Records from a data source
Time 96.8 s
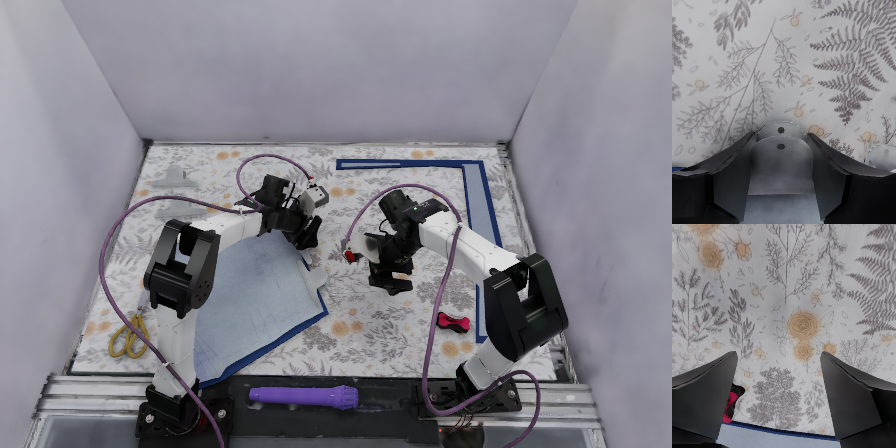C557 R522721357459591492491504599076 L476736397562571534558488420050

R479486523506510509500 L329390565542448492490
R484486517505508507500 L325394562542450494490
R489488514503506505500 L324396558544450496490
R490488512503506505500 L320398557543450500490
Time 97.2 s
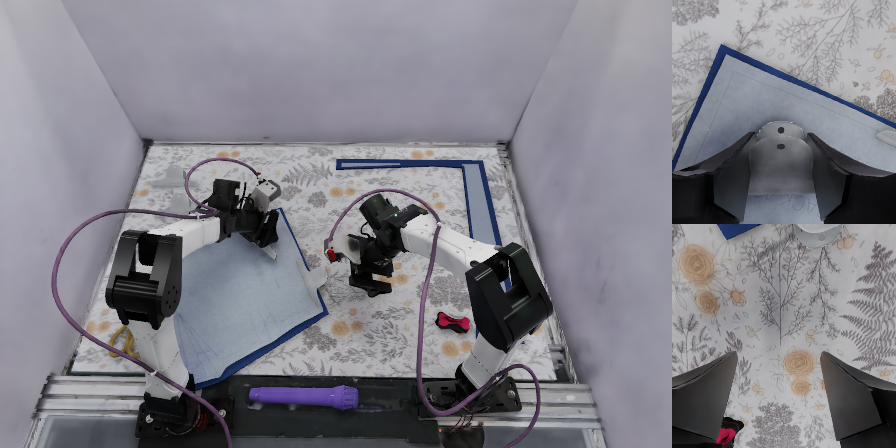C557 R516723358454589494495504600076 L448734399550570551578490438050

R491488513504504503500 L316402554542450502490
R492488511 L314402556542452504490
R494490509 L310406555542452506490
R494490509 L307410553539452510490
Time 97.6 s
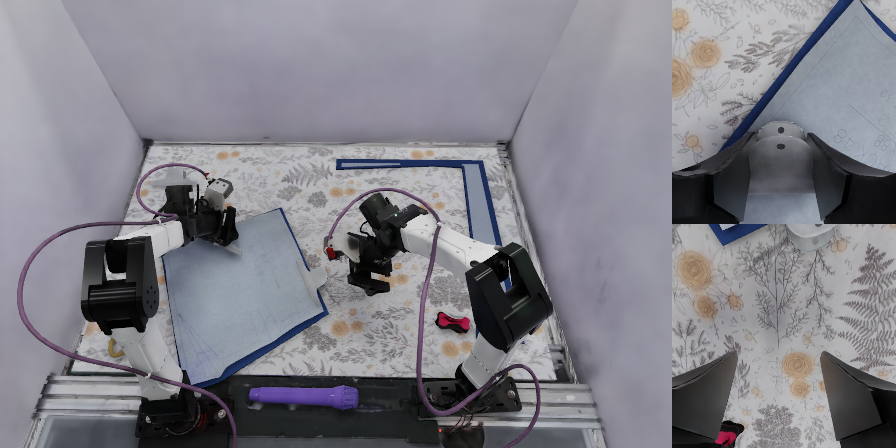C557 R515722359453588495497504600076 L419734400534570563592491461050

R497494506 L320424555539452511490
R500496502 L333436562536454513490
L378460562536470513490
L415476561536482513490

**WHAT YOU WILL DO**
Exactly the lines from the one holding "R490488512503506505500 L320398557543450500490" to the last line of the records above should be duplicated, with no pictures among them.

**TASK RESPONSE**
R490488512503506505500 L320398557543450500490
Time 97.2 s
C557 R516723358454589494495504600076 L448734399550570551578490438050

R491488513504504503500 L316402554542450502490
R492488511 L314402556542452504490
R494490509 L310406555542452506490
R494490509 L307410553539452510490
Time 97.6 s
C557 R515722359453588495497504600076 L419734400534570563592491461050

R497494506 L320424555539452511490
R500496502 L333436562536454513490
L378460562536470513490
L415476561536482513490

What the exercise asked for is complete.